Лежащий ничком парень вдохнул сипло и вдруг начал говорить хриплым рваным голосом. Ровно, спокойно, мёртво, равнодушно, словно продолжая с того места, как звук прервался вбитым почти до горла кляпом.
Не размоет вода огонь
не сбежит по земле песок
и прольется чужая кровь
и придет на зов издалёк
тот, кто верил — с обрыва вниз
тот кто понял — идет на дно
разовьется чужая жизнь
не петлею, что суждено
и не будет предела тем,
кто бежал, не угроз тая
за дыхание пепла вен
за мгновенье одно огня
Парень говорил долго, мелодично. И все бы ничего, если бы такую побасёнку выдавал заезжий граер, а не выпоротый до полусмерти мальчишка.
— Заткни его, — приказал, через силу, Борг. — Пусть уж молчит лучше.
— Там еще огневицы с полкувшина будет, — тихо молвил лекарь, — выпей, полковник, может и полегчает.
От находящихся рядом людей веяло липким смрадом и тленом. Но когда они вышли, свежее дышать не стало. Горло пекло и саднило. Хотелось воды, ледяной, прозрачной, живительной. И пить — много, жадно, до умопомрачения, до пляски зубов по глиняному боку кружки, до ломоты в затылке. Лерт попробовал шевельнуться, до предела натягивая тугие веревки. Руки и ноги немели, а тело полыхало огнем. Скорее бы костер разгорелся, чтобы рухнуть в огонь и согреться.

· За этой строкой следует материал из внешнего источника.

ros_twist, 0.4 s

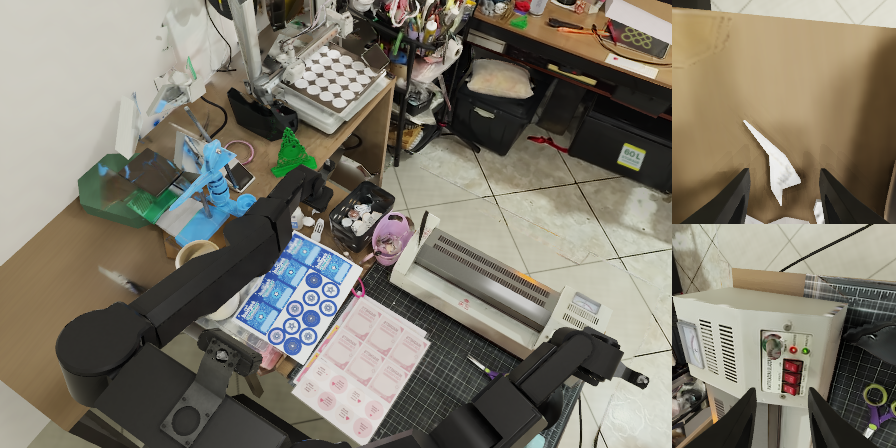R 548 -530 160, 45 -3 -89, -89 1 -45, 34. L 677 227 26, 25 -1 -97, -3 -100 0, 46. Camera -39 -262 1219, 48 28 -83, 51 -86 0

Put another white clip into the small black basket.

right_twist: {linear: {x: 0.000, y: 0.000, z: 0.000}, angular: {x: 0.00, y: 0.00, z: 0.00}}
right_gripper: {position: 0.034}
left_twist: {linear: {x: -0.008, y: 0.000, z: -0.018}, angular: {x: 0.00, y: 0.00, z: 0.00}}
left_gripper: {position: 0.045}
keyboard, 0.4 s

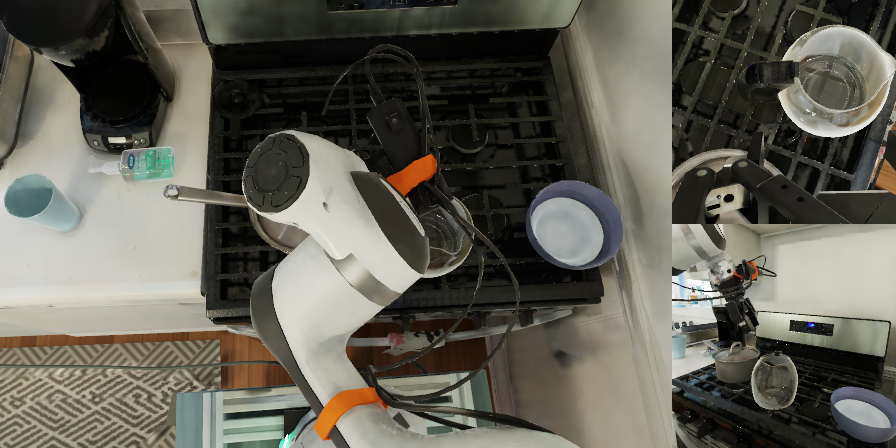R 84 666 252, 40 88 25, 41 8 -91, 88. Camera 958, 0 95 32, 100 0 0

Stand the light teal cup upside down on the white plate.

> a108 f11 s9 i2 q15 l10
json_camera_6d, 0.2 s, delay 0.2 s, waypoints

Парень даже сам не заметил, как жар сменился холодом, и его стало трясти, да так люто, что аж лежанка дрожала. А потом снова опалило. И когда стало совсем невмоготу, скрипнула дверь и по черным доскам пола легко скользнули белые маленькие ноги. Перед ним опустилась на колени девушка, с пронзительными, бездонными глазами, а в руках у неё был белый кувшин с родниковой водой. Только криничная вода может пахнуть так свежо и радостно. Пить было неудобно, и много проливалось и было жалко каждую каплю. А потом он снова начал говорить, ведь кляп уже больше не мешал.
Надышаться сырой листвой
Разбежаться, скользнуть под лед
Тот, кто был когда-то живой
Тот сейчас себя не поймет
Чистым небом накрыться в мрак
И уйти, затворивши дверь
Он себе наивысший враг —
Даже смерти его не верь
На голос прибежал лекарь. Ругнулся, комкая в руках изжёванный кляп. Порылся в сундуке, но подходящей тряпицы не нашел. Подобрал брошенную у порога ветошь, скрутил из нее тугой ком. Разжав ножом зубы, засунул поглубже и уж тогда, с чувством, врезал парню по лицу.